Opinião

A era do interesse negativo

Uma diferenças entre a língua portuguesa e praticamente todas as línguas da Europa ocidental é que para nós a palavra “interesse” tem um sentido quase exclusivamente deleitoso e não proveitoso. Claro que falamos de uma pessoa “interesseira” para nos referirmos a quem se rege exclusivamente pelo interesse próprio, mas para nós o uso principal da palavra interesse é como raiz do adjetivo “interessante”.

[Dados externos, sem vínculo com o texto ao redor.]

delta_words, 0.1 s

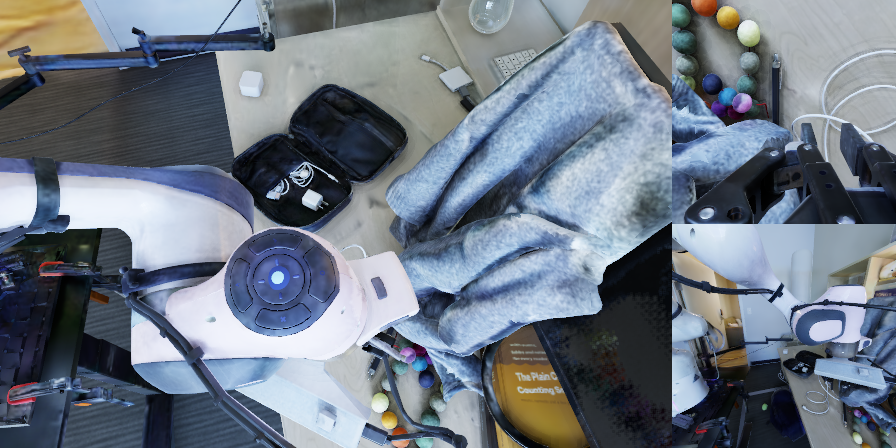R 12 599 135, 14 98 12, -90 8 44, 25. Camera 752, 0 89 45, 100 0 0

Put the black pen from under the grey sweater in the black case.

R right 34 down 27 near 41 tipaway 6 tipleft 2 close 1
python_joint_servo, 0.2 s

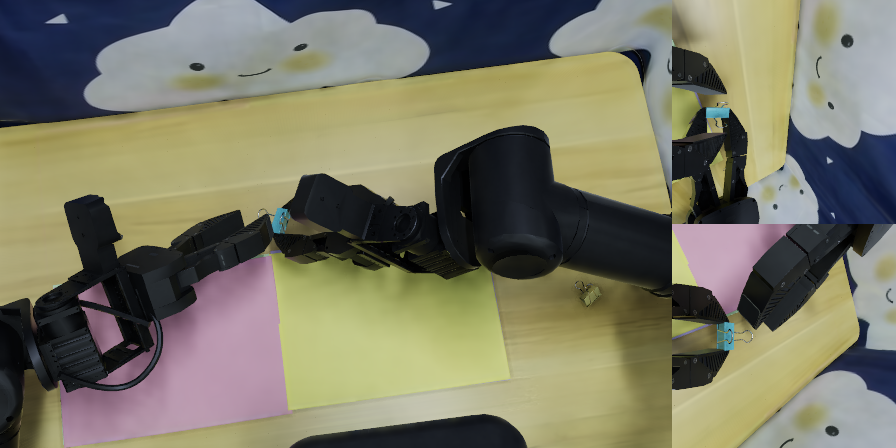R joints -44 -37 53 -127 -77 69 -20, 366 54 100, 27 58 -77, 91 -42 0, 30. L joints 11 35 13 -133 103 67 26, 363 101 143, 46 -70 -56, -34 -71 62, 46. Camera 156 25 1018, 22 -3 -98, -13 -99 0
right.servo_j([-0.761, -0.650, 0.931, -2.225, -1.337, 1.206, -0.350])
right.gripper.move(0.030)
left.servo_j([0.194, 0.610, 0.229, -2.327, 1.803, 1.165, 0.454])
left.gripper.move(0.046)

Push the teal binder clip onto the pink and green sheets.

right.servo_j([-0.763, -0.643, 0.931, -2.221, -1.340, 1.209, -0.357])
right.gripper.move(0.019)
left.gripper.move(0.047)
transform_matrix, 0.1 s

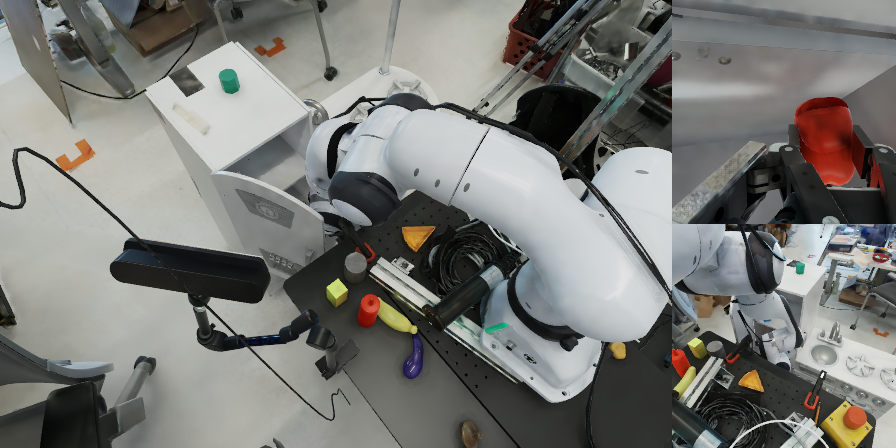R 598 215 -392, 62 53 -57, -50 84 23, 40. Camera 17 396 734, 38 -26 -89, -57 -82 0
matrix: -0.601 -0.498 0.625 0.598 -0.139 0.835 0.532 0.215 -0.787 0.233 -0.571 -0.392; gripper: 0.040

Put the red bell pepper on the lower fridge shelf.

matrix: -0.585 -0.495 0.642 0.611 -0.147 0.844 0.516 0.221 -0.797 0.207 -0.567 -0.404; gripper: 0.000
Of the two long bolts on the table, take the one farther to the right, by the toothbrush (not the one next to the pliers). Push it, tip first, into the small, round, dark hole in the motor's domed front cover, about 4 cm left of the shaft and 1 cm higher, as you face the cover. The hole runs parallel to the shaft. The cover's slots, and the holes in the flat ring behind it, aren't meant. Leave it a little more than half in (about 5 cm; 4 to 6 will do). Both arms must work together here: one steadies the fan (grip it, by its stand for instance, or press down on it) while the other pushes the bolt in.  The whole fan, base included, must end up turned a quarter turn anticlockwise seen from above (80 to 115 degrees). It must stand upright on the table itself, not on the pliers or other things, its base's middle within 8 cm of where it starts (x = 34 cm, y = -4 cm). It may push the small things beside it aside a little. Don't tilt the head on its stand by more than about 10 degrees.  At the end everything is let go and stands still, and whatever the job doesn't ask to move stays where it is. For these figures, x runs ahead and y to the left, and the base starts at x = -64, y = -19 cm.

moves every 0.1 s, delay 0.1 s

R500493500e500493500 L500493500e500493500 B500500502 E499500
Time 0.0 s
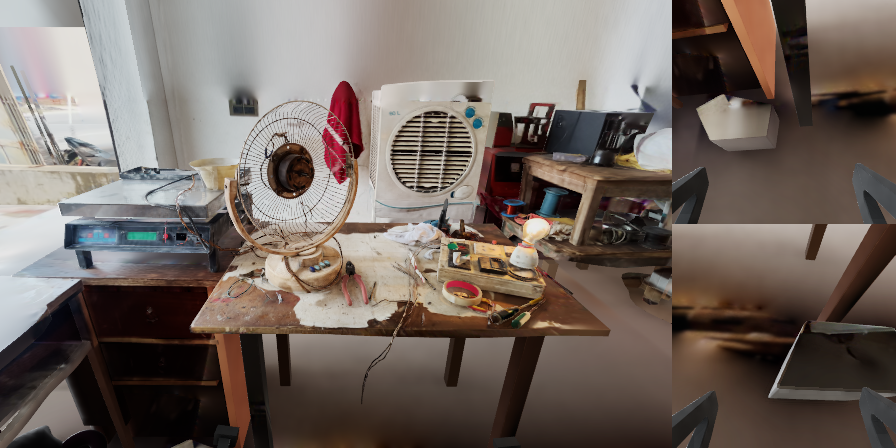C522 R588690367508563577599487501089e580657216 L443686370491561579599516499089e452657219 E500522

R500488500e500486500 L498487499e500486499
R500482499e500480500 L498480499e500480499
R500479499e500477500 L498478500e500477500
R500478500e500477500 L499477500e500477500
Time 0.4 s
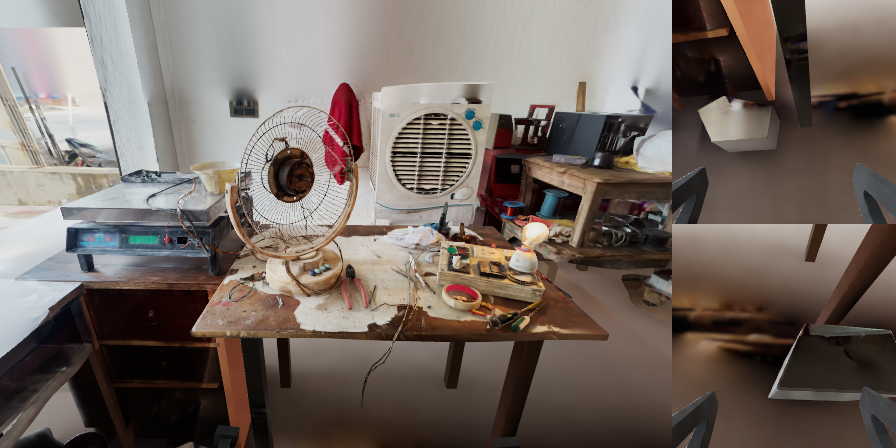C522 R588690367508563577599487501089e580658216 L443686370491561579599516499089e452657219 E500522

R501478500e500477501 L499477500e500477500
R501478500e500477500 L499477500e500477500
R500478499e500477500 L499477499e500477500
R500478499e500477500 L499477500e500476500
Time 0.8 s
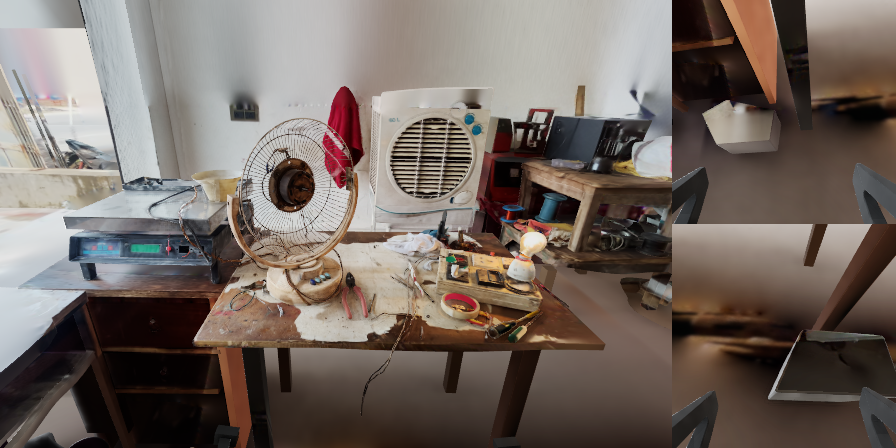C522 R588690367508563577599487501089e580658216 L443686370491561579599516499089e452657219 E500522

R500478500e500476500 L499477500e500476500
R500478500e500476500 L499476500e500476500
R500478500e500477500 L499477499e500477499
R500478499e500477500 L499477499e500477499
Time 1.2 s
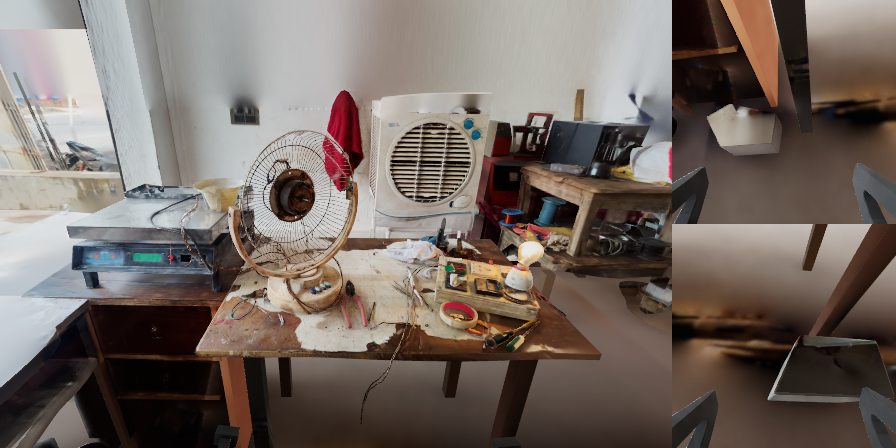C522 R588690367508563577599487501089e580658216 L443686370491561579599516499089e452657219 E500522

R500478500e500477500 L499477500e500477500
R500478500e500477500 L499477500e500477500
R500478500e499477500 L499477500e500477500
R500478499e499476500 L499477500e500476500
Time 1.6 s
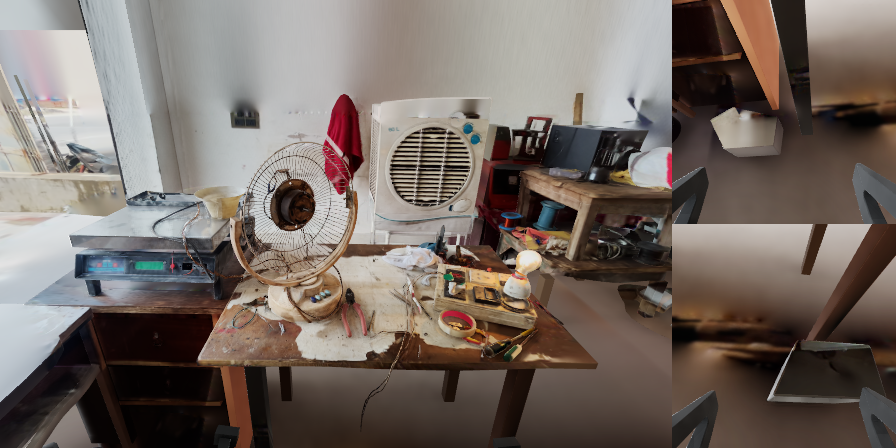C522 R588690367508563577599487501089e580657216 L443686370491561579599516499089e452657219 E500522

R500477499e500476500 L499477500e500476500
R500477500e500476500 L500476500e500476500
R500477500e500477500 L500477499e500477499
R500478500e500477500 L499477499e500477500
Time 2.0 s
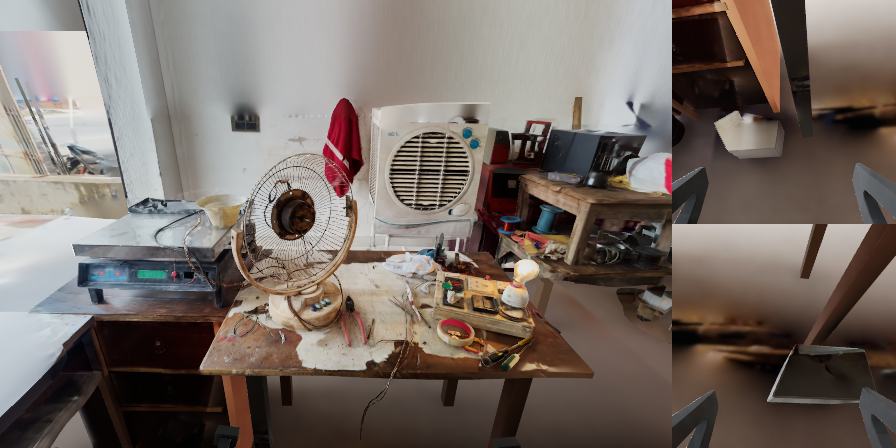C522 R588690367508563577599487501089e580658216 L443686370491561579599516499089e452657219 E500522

Nas outras línguas nossas vizinhas — e pelo menos em espanhol, italiano, francês e inglês — a palavra interesse serve para duas coisas: para se referir ao juro bancário e (como nós) a um estado de curiosidade atenta. Só para nós o “juro” é uma palavra separada: para os ingleses as taxas de juro são interest rates e para os franceses taux d’intérêt. O juro e o interesse são a mesma coisa. Um importante economista do pós-guerra, Albert O. Hirschman, estudou como os conceitos em torno do interesse (tanto financeiro como cognitivo) fizeram nascer o capitalismo moderno. Logo a seguir nasceu a esfera pública e o “interesse cultural”, que por sua vez geraram outro tipo de capitalismo no século XIX e no século XX — aquele que se baseia nos consumos culturais, na publicidade, no cinema e na televisão, que competem pelo nosso interesse (cognitivo) para gerarem o seu interesse (lucrativo).

Hoje, é sabido, estamos a viver uma grande mutação na nossa esfera pública, por causa das redes sociais, da internet, e da enorme disseminação de informação que elas permitem. Há algo que não corre propriamente como estávamos à espera: mais informação não gerou imediatamente um debate mais civilizado, nem mais deliberação democrática, nem mais possibilidades de em pluralismo podermos separar o certo do errado. Pelo contrário, deu-se uma massificação da opinião, uma enorme polarização social e política e, mais recentemente, uma dispersão tão grande da nossa atenção que se tornou muito mais fácil fazer passar notícias falsas pelo meio das verdadeiras.

Chamo a esta transformação a era do interesse negativo. E não terá escapado à vossa atenção a coincidência de ela se dar num momento em que as nossas economias vivem também numa fase de juros negativos. Não me sinto preparado para defender que esta coincidência entre os juros negativos na economia e o “interesse negativo” na esfera cultural seja mais do que uma coincidência. Mas é uma coincidência interessante. Tal como os juros negativos tornaram a economia mais imprevisível, há também alguns efeitos bizarros de uma comunicação em rede que nos dá a possibilidade de estarmos sempre ligados, sempre a dar opinião, sempre indignados, sempre em tensão — mas quase nunca com atenção. Um desses efeitos seria uma espécie de deflação informativa: há cada vez mais informação, mas cada vez lhe atribuímos menos valor.

Parte disto pode estar relacionado com a perda da memória coletiva em relação aos grandes atos fundadores como as guerras mundiais e as ditaduras totalitárias. Pergunto-me se o facto de haver cada vez menos gente que tenha vivido as guerras mundiais não facilita a aparente negligência com que as pessoas se aproximam hoje do boletim de voto em eleições e referendos, como se nada de mal pudesse acontecer ao repetirmos os erros do passado.

De todo o modo, só podemos ter uma certeza em relação a estas “transformações estruturais da esfera pública”, como lhes chamou um dia o filósofo Jürgen Habermas: elas têm consequências políticas, más ou boas ou depende. Uma transformação estrutural da esfera pública partiu a Europa em duas metades — católica e protestante — e levou a uma geração de guerras medonhas. Outra dessas transformações levou às revoluções em dois continentes, a Europa e a América.

Onde nos levará a era do interesse negativo? Não sei. Este não é um texto de opinião, nem de indignação. É só um texto de um tipo a pensar em coisas, sem destino marcado nem objetivo escolhido. Se calhar, até sem interesse. Talvez isso valha um pouco mais agora.